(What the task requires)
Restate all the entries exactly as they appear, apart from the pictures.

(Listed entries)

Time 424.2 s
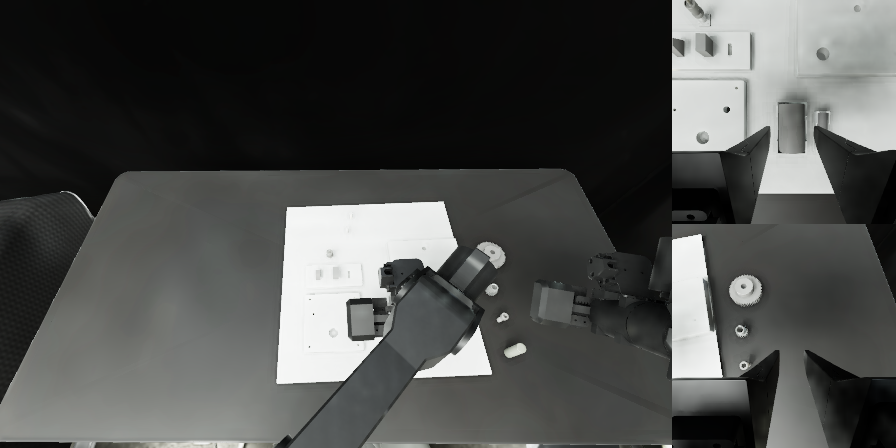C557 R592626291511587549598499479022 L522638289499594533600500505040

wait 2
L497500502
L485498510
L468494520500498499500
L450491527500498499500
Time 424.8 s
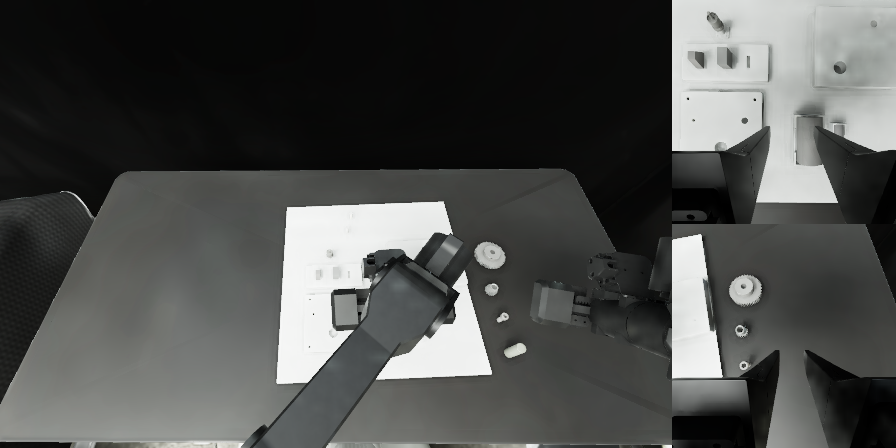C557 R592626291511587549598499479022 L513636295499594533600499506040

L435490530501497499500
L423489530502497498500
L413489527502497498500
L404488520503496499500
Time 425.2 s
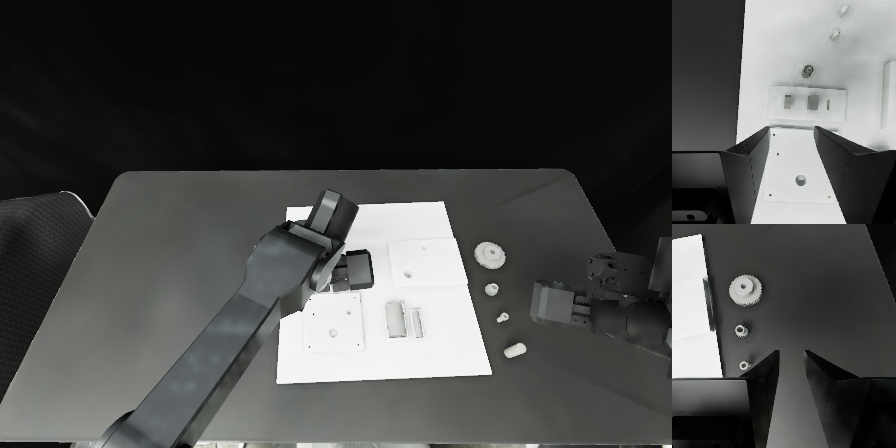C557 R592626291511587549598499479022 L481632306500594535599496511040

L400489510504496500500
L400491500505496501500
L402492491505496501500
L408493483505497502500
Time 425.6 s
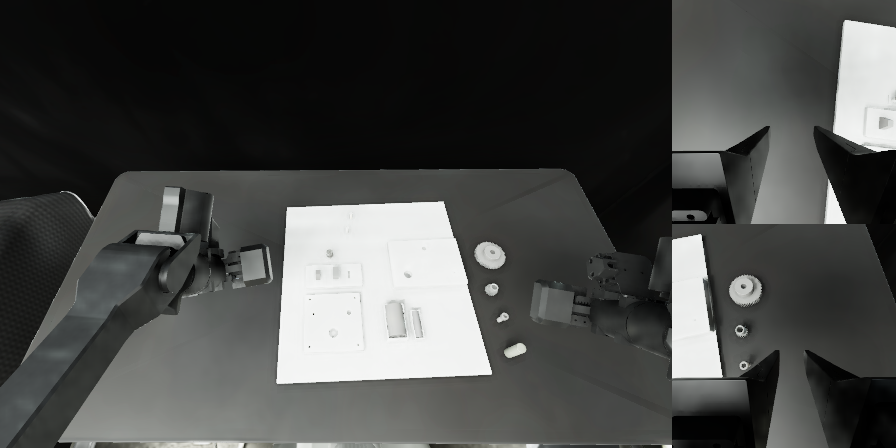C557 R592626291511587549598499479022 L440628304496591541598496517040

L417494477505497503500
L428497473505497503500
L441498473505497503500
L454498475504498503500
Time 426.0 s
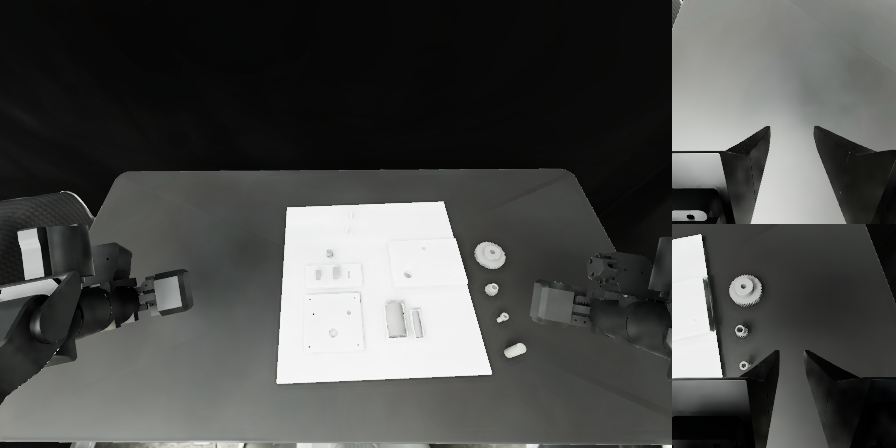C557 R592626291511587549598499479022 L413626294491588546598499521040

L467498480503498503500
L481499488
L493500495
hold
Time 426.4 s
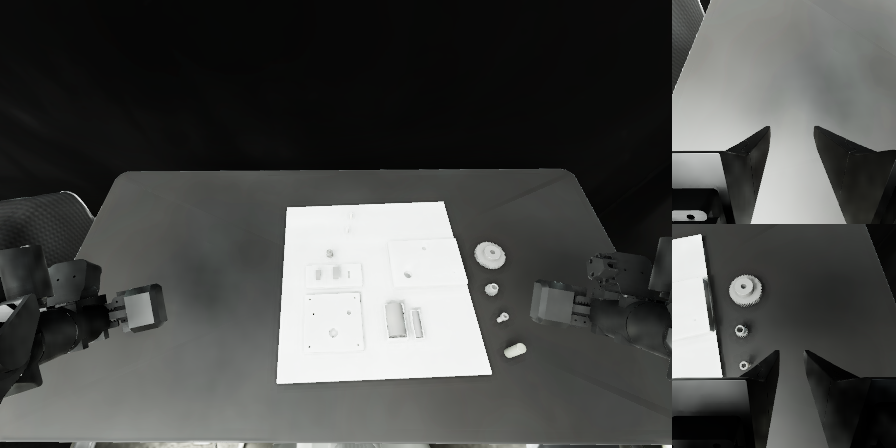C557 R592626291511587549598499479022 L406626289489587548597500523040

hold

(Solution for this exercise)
Time 424.2 s
C557 R592626291511587549598499479022 L522638289499594533600500505040

wait 2
L497500502
L485498510
L468494520500498499500
L450491527500498499500
Time 424.8 s
C557 R592626291511587549598499479022 L513636295499594533600499506040

L435490530501497499500
L423489530502497498500
L413489527502497498500
L404488520503496499500
Time 425.2 s
C557 R592626291511587549598499479022 L481632306500594535599496511040

L400489510504496500500
L400491500505496501500
L402492491505496501500
L408493483505497502500
Time 425.6 s
C557 R592626291511587549598499479022 L440628304496591541598496517040

L417494477505497503500
L428497473505497503500
L441498473505497503500
L454498475504498503500
Time 426.0 s
C557 R592626291511587549598499479022 L413626294491588546598499521040

L467498480503498503500
L481499488
L493500495
hold
Time 426.4 s
C557 R592626291511587549598499479022 L406626289489587548597500523040

hold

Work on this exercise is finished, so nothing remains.